設立時の資本金や出資の額は、基本的に自由に決められますが、業種(人材派遣等)によっては許認可等の関係で資本金が1,000万円以上必要な場合があります。

 

このような場合は、設立初年度から消費税の課税事業者とならざるを得ません。

 

ただ、この場合でも最初の2年間は、資本金の額で消費税の納税が判断されますが、その後3年目からは基準期間の課税売上によって納税義務を判定することになります。

 

ですので、仮に1年目の課税売上が1,000万円を下回る場合には、3年目は納税義務者とはなりません(ちなみに設立年度の事業期間が12か月に満たない場合は12か月に割戻して計算)。

特定期間の特例

特定期間における課税売上及び給与等の支払いが1,000万円を超える場合は、設立初年度は免税ですが、2年目から納税義務者となってしまいます。

 

ここで、特定期間とは、前事業年度の開始後6か月間の期間を言います。

 

また、課税売上と給与支払い等の判定で「及び」と書いてあるのは、「又は」の場合は適用がないので、仮に課税売上が1,000万円を超えていても給与等の支払いが1,000万円以下でしたら、2年目は消費税が課税されません。

 

特定期間の特例の考え方は、個人と法人で少し異なりますので別々に解説いたします。

個人事業者の場合

個人事業者の場合は、1月1日から6月30日までが特定期間となっており、この期間の課税売上及び給与等の支払いが1,000万円を超える場合は、消費税の課税事業者となります。

 

例えば、事業を行っていない個人の方が3月1日に開業した場合には、3月1日から6月30日までの期間で、課税売上高と給与等支払額を判定します。
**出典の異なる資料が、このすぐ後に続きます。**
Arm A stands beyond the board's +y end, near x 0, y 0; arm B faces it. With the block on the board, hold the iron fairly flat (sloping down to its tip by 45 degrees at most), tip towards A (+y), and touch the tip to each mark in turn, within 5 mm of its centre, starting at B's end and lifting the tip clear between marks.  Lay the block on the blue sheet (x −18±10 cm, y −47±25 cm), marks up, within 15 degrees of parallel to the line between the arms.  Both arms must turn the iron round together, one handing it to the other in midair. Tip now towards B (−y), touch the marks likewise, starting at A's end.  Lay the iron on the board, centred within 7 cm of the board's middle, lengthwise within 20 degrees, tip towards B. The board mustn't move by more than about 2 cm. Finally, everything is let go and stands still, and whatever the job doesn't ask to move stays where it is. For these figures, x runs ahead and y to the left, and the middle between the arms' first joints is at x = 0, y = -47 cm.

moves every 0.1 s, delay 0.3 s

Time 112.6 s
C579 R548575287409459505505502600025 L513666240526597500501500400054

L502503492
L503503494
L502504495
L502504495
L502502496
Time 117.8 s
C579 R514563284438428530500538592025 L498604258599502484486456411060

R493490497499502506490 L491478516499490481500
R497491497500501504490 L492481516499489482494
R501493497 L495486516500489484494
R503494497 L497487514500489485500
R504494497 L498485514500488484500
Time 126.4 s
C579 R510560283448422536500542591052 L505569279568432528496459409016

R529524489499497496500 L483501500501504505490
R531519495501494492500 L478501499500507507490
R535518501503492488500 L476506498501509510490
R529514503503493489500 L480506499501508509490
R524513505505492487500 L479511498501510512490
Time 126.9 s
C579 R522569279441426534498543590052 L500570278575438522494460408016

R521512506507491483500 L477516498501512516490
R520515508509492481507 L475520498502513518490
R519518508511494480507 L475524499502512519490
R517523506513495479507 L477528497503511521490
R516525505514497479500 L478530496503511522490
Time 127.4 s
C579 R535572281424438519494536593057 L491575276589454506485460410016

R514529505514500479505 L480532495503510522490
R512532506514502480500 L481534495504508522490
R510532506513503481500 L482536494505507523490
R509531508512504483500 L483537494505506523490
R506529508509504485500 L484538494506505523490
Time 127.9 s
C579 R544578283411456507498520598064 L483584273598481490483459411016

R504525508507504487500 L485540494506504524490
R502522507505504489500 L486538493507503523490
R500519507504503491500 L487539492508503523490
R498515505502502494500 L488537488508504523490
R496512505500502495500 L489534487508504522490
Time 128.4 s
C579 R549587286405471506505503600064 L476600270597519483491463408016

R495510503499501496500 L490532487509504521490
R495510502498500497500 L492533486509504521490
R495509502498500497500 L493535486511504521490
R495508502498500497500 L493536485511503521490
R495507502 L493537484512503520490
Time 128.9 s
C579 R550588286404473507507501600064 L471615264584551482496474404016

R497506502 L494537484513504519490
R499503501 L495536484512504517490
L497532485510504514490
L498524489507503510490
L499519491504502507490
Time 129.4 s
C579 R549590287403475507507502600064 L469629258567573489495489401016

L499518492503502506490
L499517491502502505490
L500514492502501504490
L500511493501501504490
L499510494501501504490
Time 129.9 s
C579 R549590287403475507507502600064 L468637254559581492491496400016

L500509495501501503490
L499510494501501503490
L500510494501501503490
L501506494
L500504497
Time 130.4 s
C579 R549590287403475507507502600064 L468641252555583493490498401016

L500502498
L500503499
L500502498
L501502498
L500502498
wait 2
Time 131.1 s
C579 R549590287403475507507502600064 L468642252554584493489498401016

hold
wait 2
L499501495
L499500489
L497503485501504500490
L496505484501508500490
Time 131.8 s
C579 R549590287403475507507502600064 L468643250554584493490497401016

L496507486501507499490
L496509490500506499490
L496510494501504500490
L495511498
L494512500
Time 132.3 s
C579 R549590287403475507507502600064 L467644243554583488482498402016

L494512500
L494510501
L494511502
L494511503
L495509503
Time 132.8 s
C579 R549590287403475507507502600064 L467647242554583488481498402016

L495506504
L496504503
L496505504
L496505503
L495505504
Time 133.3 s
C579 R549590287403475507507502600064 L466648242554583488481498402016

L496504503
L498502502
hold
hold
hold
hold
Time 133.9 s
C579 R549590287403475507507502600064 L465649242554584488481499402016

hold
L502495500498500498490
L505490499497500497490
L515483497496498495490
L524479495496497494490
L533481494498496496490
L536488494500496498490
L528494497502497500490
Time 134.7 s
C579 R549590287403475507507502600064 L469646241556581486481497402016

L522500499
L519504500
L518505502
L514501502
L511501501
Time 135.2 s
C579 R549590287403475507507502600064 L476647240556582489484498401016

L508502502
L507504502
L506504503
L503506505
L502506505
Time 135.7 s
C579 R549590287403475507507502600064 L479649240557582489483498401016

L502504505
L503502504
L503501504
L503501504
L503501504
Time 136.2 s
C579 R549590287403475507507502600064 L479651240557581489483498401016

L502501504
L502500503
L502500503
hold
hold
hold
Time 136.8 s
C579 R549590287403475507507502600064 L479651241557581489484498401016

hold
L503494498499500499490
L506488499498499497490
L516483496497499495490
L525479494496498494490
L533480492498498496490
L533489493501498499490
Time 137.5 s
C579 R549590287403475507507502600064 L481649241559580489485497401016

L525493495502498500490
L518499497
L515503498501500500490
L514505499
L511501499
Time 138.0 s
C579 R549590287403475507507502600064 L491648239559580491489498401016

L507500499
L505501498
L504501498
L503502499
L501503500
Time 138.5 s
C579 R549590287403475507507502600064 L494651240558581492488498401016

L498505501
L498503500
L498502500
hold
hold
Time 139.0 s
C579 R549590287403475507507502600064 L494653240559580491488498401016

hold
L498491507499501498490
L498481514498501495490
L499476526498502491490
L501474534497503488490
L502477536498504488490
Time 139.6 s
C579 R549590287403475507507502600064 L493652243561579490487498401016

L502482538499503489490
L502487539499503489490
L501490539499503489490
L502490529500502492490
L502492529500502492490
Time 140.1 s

なお、7月1日から12月31日までの間に開業した場合には、特定期間がないため、2年目は免税事業者となります。

法人の場合

法人は、設立事業年度の事業期間が7か月以下の場合は、特定期間の課税売上や給与等の支払いがあっても判定が不要となるので、課税事業にはなりません。

 

あくまで判定の対象になるのは、設立事業年度が7か月超(月中の設立を含む。例えば、3月16日設立で期末日が10月31日の場合等)の場合に、事業開始の6か月間の期間で課税売上や給与支払い等の金額の判定を行います。

 

先ほど書いた3月16日のような月中の設立の場合は、最初の6か月は、9月16日ではなく、その前の月の月末である8月31日となります。

特定新規設立法人

こちらの場合は、課税売上の金額や資本金の金額ではなく、特定の法人や個人に支配される場合に消費税が課税されてしまうという制度です。この制度は、大規模な会社が子会社などを使っての消費税の納税義務を免除されることを防止するために作られました。

 

この制度においては、以下のいずれの要件にも該当する場合は、消費税が設立初年度から課税されてしまいます。
  • 特定の人または会社に株式などが50%超(直接もしくは間接的に)持たれている場合等一定の支配要件を満たす場合
  • 上記の判定対象の特定の人または会社の基準期間(新規設立の法人から見て)の課税売上高が5億円超

 

こちらの判定は、やや複雑なため慎重に行う必要があります。特に複数の会社を経営している場合には、どこの会社までが範囲に含まれるかなどをしっかりと検討しないと意外と見落としてしまうかもしれません。

 

特に、個人の方がいくつか会社を所有している場合に注意が必要です。

まとめ

会社を作れば最初の2年は免税ということが一般的な知識としてお持ちの方が多いと思いますが、以上のような例外もいくつかありますので、思わぬ落とし穴にはまらないようにご参考にしていただければと思います。

【子育て日記】
肉が好きな娘。にんにくという言葉をきくと肉と勘違いしにっこり😊長男は、最近会話の返しが鋭いときもあり、ちょっとビックリ❢公文で国語を習っているおかげかなと。